DECC’s latest consultation on Feed-in Tariffs – an Era of “FIT Austerity”?

The UK Department of Energy and Climate Change (DECC) has launched a consultation proposing savage cuts in the levels of subsidy under the Feed-in Tariffs (FITs) regime for small-scale renewable electricity generation (the Consultation).  This comes only a few weeks after DECC announced the ending of more or less all subsidies for onshore wind, the removal of the renewables exemption from the Climate Change Levy and other proposals designed to reduce the costs of renewable subsidies significantly.  What does the Consultation say, and what does it mean for the future of renewables in the UK?  We look first at the background of the FITs regime and then at the detail of the proposals.

Some background

The legal foundation for the FITs regime was inserted very late in the Parliamentary passage of the Bill that became the Energy Act 2008.  Although there had been pressure to include provision for FITs from the moment the Bill was introduced in January 2008, the then Labour Government only finally gave in to it on 5 November 2008, by which time the Bill was rubbing shoulders in the Parliamentary timetable with legislation designed to avert financial meltdown as a result of the banking crisis.

Perhaps we should not be surprised that a scheme launched in the far-off days of Gordon Brown’s premiership should now be in the process of being dismantled, after 5 years of apparently too successful operation, as part of the current Conservative Government’s attempts to reduce public spending (whether funded from taxation or levies on consumers).  To see quite how different the world looked in 2008, it is worth recalling that Ministers then looked forward to a time when, by 2020, the Renewables Obligation (RO), newly modified to include different bands of support for different technologies would be “worth about £1 billion a year in support of the renewables industry”.  Current annual support under the RO runs at around three times this level, and it may hit £5 billion by 2020.

During the passage of the 2008 Energy Bill, EU Member States were set the targets for the percentage of final energy consumption from renewable sources that they would have to meet by 2020 under the Renewables Directive of 2009.  Some suggested that the UK would not meet its target of 15% unless FITs were introduced.  There was a widely held view that following the German model of FITs was at least an essential supplement to the RO, and that feed-in tariffs were generally, and could be in the UK, a cheaper way of subsidising renewables.

That was perhaps over-optimistic.  DECC and Ofgem figures show that in 2013-2014, generating stations accredited under the RO produced 49.6 TWh, or 16.3% of electricity supplied in the UK. At the same time, FIT installations produced 2.6 TWh, or 0.84% of the UK’s final consumption of electricity.  But whilst the output of RO-subsidised generation to FIT-subsidised generation stood in a ratio of about 19:1, the comparative costs of RO were no more than 4 times those of FITs.  Another comparison from DECC’s evidence review of FITs is even more interesting, when it calculates that the p/kWh cost of FIT-generated electricity is about 3 times the level of the strike price under the proposed Contract for Difference (CfD) for the Hinkley Point C nuclear power station.

Perhaps this should come as no surprise.  FITs were intended as a way of encouraging “microgeneration”.  One of the ways that renewables resemble other forms of power generation is that they tend to be more cost-effective on a larger than on a smaller scale.  But FITs were not just about meeting targets: they were to make renewable generation accessible to individual households for whom trying to deal with the RO was (in the words of one MP, apparently speaking from personal experience) a “bloody nightmare”.  FITs would be simple, and they would popularise renewables.

That part certainly seems to have worked.  As DECC notes, the scheme has all but reached 750,000 FIT installations already – a level it was not originally expected to reach until 2020.

Headline proposals

DECC says that the deployment of FITs has been significantly exceeding its projections both in terms of numbers of installations and installed capacity.

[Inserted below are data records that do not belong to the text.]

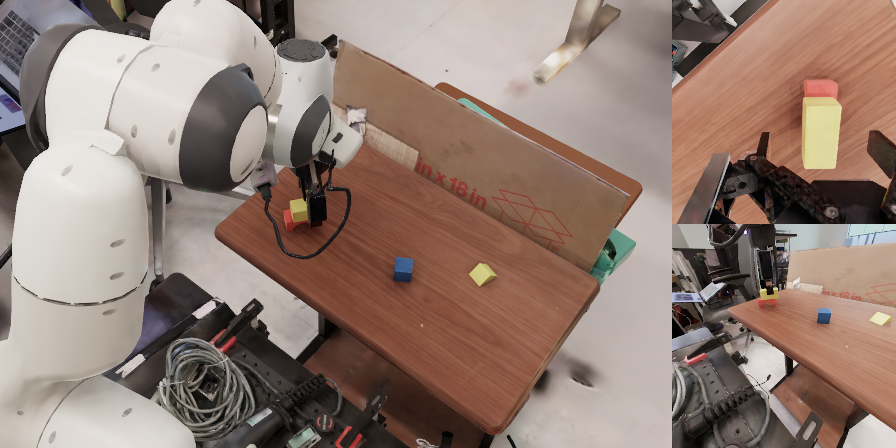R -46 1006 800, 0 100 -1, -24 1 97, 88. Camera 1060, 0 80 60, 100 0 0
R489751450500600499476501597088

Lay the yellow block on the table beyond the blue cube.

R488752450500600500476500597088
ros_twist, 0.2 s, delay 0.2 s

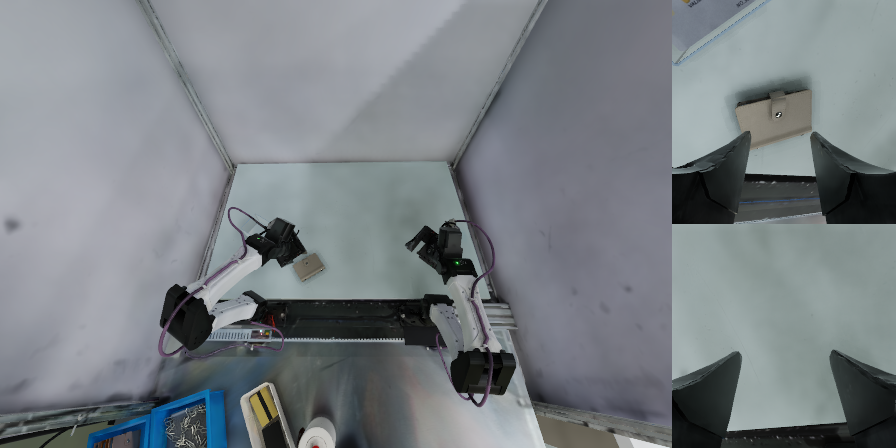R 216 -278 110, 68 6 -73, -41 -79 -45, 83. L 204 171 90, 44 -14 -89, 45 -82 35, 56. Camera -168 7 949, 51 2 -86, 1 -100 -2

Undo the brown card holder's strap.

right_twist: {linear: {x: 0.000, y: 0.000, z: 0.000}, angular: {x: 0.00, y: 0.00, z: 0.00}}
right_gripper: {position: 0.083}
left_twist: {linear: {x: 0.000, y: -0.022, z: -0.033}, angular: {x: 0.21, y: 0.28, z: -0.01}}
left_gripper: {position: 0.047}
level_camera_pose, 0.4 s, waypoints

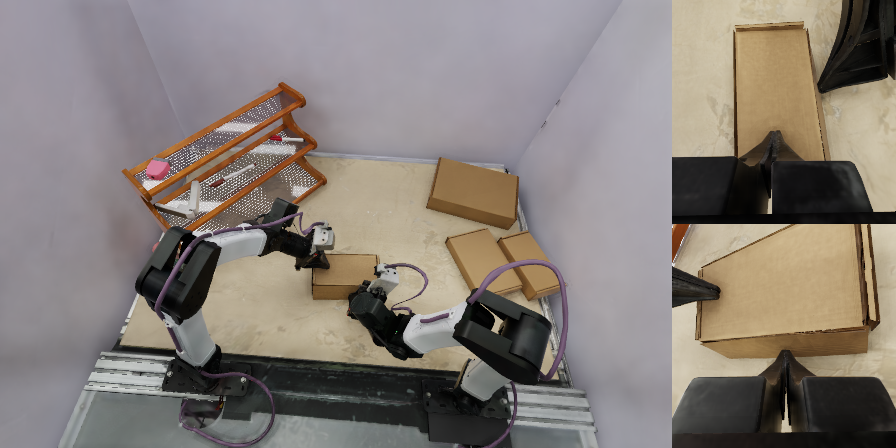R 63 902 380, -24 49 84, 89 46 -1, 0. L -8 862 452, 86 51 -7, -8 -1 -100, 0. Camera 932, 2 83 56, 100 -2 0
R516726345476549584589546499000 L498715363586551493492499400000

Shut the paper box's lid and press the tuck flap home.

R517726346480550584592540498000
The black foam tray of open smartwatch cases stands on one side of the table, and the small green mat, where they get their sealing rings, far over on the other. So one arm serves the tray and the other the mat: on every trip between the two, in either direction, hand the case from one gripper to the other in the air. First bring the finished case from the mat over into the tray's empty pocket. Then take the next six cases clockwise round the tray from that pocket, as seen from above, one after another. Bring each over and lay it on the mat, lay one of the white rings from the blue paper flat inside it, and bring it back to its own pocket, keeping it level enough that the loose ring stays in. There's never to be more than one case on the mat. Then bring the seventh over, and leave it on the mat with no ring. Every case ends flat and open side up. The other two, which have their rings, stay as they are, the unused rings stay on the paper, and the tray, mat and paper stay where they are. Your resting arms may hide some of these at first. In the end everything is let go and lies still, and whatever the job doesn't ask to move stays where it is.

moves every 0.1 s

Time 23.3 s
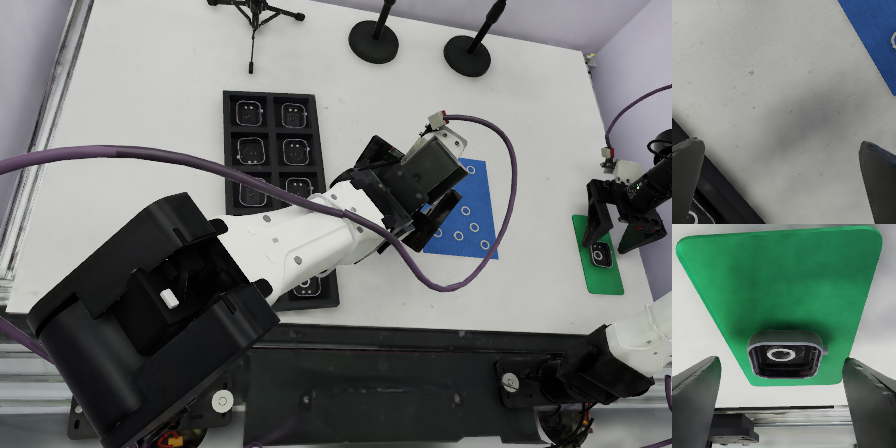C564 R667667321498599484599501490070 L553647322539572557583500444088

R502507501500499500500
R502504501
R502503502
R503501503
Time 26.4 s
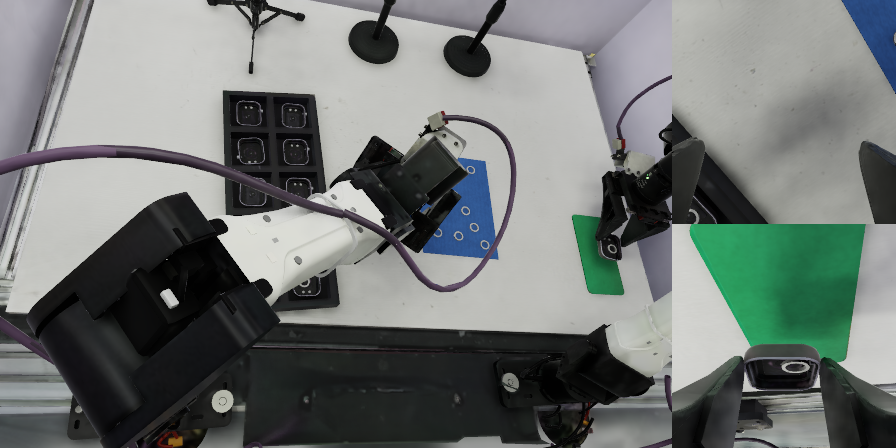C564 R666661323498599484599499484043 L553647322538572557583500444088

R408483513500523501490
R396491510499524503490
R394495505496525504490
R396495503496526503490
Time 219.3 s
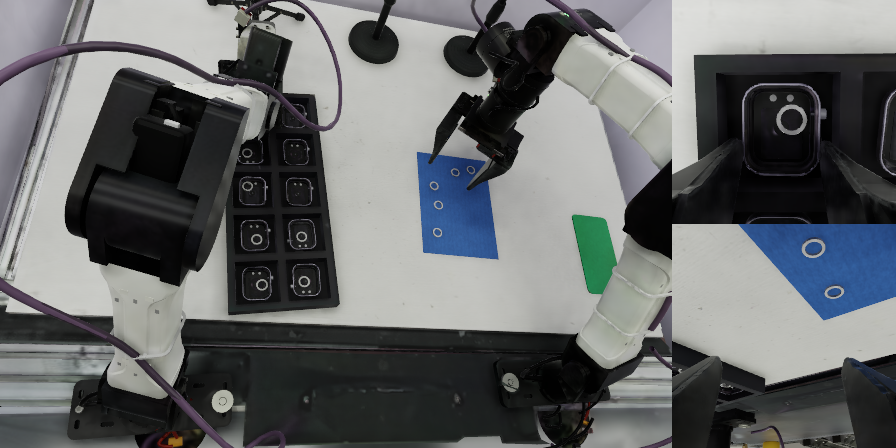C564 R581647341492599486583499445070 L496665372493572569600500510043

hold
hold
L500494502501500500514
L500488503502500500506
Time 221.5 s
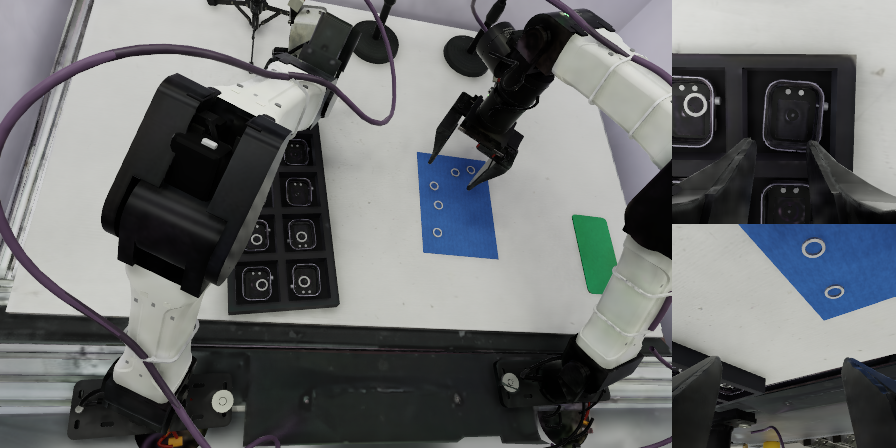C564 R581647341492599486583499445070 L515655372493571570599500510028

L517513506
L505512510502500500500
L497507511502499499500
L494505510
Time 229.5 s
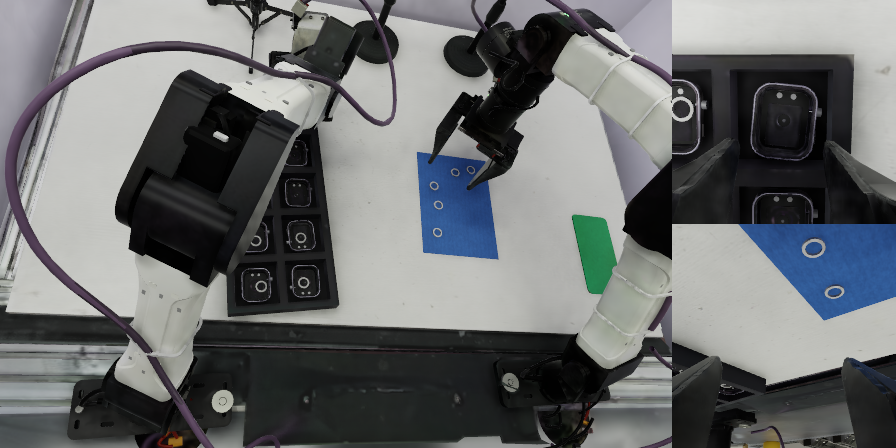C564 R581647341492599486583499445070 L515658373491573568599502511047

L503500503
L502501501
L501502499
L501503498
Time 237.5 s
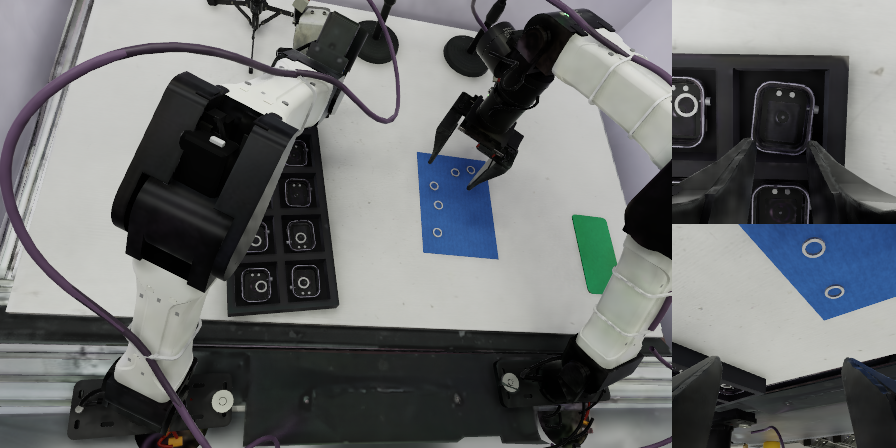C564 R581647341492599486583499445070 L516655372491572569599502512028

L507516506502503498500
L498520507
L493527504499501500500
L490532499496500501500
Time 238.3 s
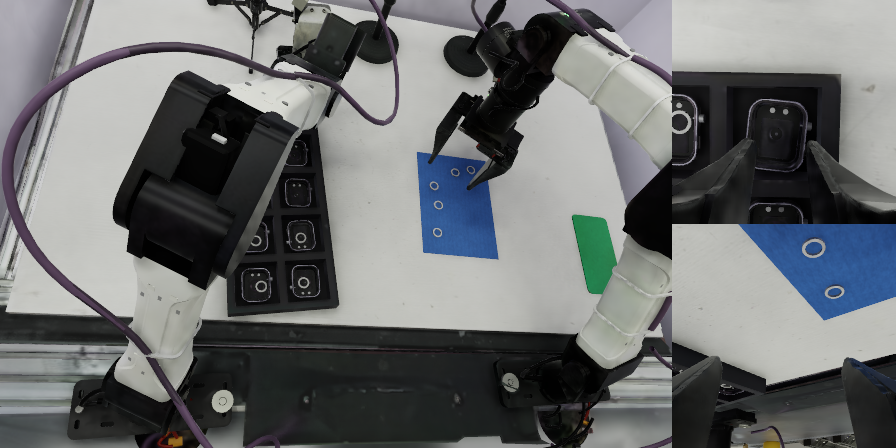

As a result, the FIT scheme has put undue financial pressure on the Levy Control Framework (LCF), which was created to limit the extent to which consumer bills increase to fund the subsidies for low-carbon generation.  The measures proposed in the Consultation are intended to remedy these problems.

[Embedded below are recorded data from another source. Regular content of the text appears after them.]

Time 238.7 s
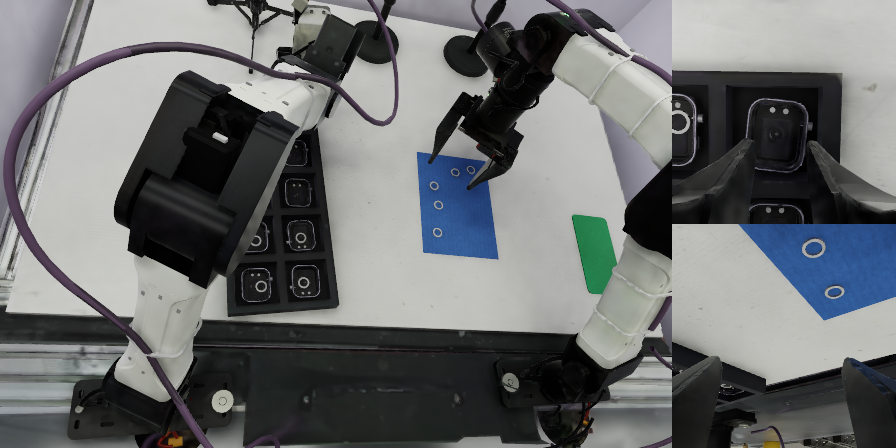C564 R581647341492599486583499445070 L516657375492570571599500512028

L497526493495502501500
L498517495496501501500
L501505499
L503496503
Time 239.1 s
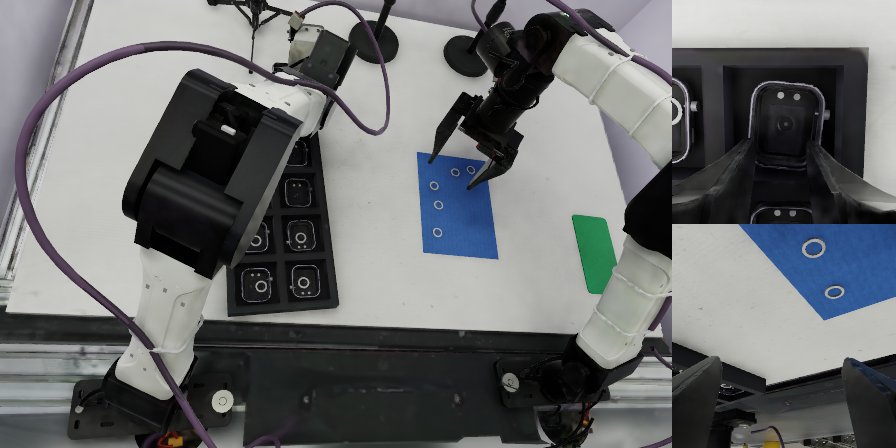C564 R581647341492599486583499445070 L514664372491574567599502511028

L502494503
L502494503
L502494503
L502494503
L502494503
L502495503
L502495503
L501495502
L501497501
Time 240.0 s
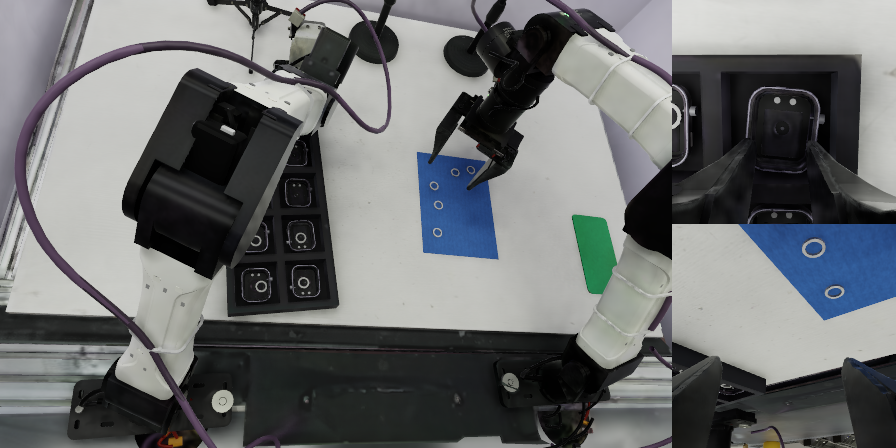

Significant decreases in generation tariffs for solar PV, wind and hydro power 

At the larger end of the scale of FIT eligible installations, generation tariff reductions are proposed for:

  • standalone solar PV (Large Solar PV) – from 4.28 p/kWh to 1.03 p/kWh;
  • wind farms with a capacity >1.5 MW (Large Wind) – from 2.49 p/kWh to 0 p/kWh; and
  • hydro installations with a capacity  >2MW (Large Hydro) – from 2.43 p/kWh to 2.18 p/kWh.

Installations with smaller capacity would also see their tariffs reduced, in the case of solar PV, even more steeply, with 4 kW installations having an 87% reduction in generation tariff levels.

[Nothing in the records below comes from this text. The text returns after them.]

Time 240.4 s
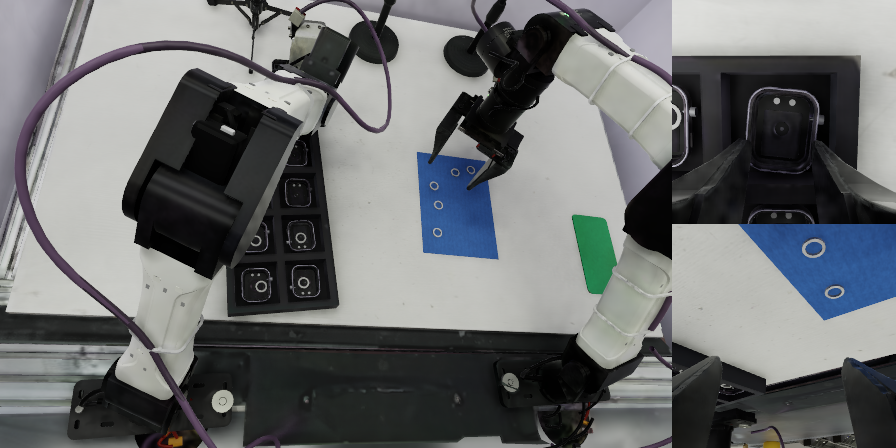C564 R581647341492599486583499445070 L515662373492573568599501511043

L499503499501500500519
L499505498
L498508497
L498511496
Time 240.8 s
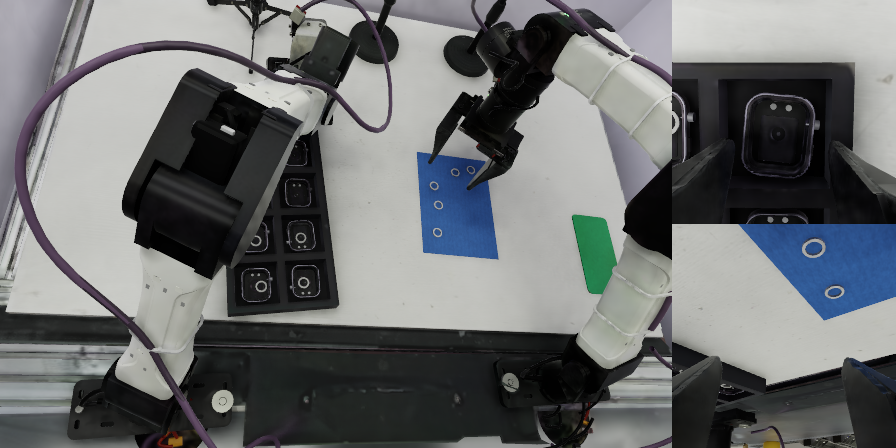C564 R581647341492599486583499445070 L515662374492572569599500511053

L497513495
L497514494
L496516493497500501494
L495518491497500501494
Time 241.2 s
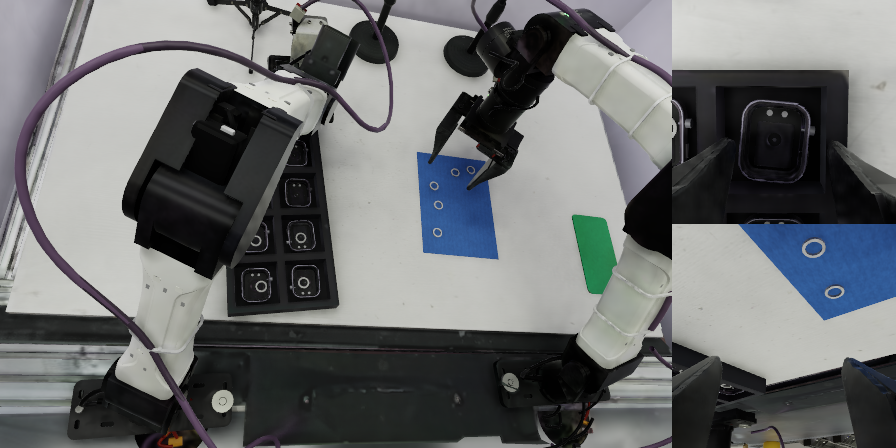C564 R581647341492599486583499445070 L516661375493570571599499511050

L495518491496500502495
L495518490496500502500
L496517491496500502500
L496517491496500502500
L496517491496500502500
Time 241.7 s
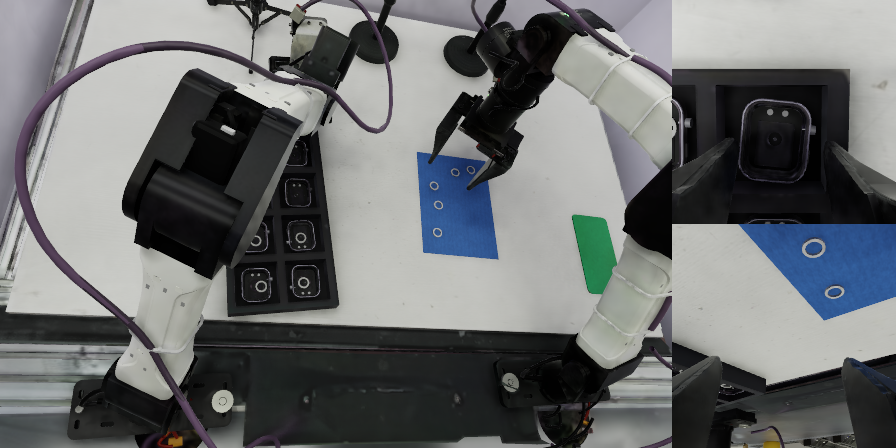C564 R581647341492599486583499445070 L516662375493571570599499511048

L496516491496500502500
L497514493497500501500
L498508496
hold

In addition, the different capacity-based generation tariff bands for each technology would change (their number being reduced in the case of wind and hydro and the boundaries redrawn for solar).

It can be said that the relative levels of reduction in generation tariffs roughly correspond to the extent to which DECC’s Impact Assessment reckons the different sizes and types of installation have seen reductions in their grid connection and capex costs since 2012.  But only roughly: for example, it appears that Large Solar PV has seen an increase of 3% in costs and will have its tariff reduced by 76%, while the smallest PV installations have seen a decrease in costs of 35% and will have their tariff reduced by 87%. These reductions in generation tariffs are said to be aiming at a target rate of return of 4%, as compared to the 5-8% range of rates of return that was used to calculate the current tariff rates

The changes would mean that for future solar PV installations, the generation tariff (received on all the power they generate) would be a much less significant component of their revenue stream than it has been historically.  For those receiving the export tariff for the electricity which they export (or are deemed to export), the export tariff is likely, at least initially, to be higher in p/kWh terms, but by far the largest benefit for those who consume the renewable electricity that they produce will be in the avoidance of the costs of purchasing electricity generated elsewhere from a third party supplier.

The problem for most solar installations though, especially on domestic premises, is that for much of the year, the bulk of household energy consumption tends to occur at times when there is no sun and no generation.  The solution to that would be to connect your PV panels to a battery and store the electricity generated during daylight hours for the evening.  But – needless to say – the Consultation contains no proposals for any new German-style subsidy for adopting storage technology.

Degression

At present, FIT generation tariffs “degress” periodically by a fixed percentage automatically, but can degress further if deployment reaches specified thresholds (contingent degression).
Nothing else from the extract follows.